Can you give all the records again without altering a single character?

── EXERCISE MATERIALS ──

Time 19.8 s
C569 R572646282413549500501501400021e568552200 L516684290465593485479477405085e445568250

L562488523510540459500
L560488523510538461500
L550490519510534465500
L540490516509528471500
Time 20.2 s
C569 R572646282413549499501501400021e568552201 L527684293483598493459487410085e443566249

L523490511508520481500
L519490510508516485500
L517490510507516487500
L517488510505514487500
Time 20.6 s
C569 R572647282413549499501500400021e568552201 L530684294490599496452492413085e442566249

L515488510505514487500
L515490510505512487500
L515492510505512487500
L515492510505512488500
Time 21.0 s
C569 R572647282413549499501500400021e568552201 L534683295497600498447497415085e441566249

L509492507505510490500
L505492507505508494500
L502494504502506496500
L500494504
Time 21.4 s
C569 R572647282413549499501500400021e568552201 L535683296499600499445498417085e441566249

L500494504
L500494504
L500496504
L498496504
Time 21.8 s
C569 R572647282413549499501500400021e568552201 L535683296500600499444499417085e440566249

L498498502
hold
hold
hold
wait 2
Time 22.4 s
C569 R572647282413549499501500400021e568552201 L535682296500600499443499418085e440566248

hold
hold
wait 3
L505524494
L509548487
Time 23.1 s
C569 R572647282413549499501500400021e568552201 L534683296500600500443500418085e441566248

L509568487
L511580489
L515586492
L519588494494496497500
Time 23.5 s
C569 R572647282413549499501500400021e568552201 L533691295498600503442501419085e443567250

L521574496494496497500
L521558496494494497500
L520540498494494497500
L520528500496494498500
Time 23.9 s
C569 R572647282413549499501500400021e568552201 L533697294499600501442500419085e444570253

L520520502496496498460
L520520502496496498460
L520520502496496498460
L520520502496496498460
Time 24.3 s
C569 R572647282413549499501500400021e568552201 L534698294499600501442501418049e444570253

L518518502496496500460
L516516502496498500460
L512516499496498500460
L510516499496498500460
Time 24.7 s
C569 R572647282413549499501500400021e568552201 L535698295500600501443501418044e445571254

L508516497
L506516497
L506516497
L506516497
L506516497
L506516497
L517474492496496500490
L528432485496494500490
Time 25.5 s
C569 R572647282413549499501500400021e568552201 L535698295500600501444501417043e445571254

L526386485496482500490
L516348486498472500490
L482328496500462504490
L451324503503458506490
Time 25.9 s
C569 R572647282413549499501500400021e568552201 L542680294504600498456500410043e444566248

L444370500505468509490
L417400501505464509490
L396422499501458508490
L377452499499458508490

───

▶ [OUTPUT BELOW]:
Time 19.8 s
C569 R572646282413549500501501400021e568552200 L516684290465593485479477405085e445568250

L562488523510540459500
L560488523510538461500
L550490519510534465500
L540490516509528471500
Time 20.2 s
C569 R572646282413549499501501400021e568552201 L527684293483598493459487410085e443566249

L523490511508520481500
L519490510508516485500
L517490510507516487500
L517488510505514487500
Time 20.6 s
C569 R572647282413549499501500400021e568552201 L530684294490599496452492413085e442566249

L515488510505514487500
L515490510505512487500
L515492510505512487500
L515492510505512488500
Time 21.0 s
C569 R572647282413549499501500400021e568552201 L534683295497600498447497415085e441566249

L509492507505510490500
L505492507505508494500
L502494504502506496500
L500494504
Time 21.4 s
C569 R572647282413549499501500400021e568552201 L535683296499600499445498417085e441566249

L500494504
L500494504
L500496504
L498496504
Time 21.8 s
C569 R572647282413549499501500400021e568552201 L535683296500600499444499417085e440566249

L498498502
hold
hold
hold
wait 2
Time 22.4 s
C569 R572647282413549499501500400021e568552201 L535682296500600499443499418085e440566248

hold
hold
wait 3
L505524494
L509548487
Time 23.1 s
C569 R572647282413549499501500400021e568552201 L534683296500600500443500418085e441566248

L509568487
L511580489
L515586492
L519588494494496497500
Time 23.5 s
C569 R572647282413549499501500400021e568552201 L533691295498600503442501419085e443567250

L521574496494496497500
L521558496494494497500
L520540498494494497500
L520528500496494498500
Time 23.9 s
C569 R572647282413549499501500400021e568552201 L533697294499600501442500419085e444570253

L520520502496496498460
L520520502496496498460
L520520502496496498460
L520520502496496498460
Time 24.3 s
C569 R572647282413549499501500400021e568552201 L534698294499600501442501418049e444570253

L518518502496496500460
L516516502496498500460
L512516499496498500460
L510516499496498500460
Time 24.7 s
C569 R572647282413549499501500400021e568552201 L535698295500600501443501418044e445571254

L508516497
L506516497
L506516497
L506516497
L506516497
L506516497
L517474492496496500490
L528432485496494500490
Time 25.5 s
C569 R572647282413549499501500400021e568552201 L535698295500600501444501417043e445571254

L526386485496482500490
L516348486498472500490
L482328496500462504490
L451324503503458506490
Time 25.9 s
C569 R572647282413549499501500400021e568552201 L542680294504600498456500410043e444566248

L444370500505468509490
L417400501505464509490
L396422499501458508490
L377452499499458508490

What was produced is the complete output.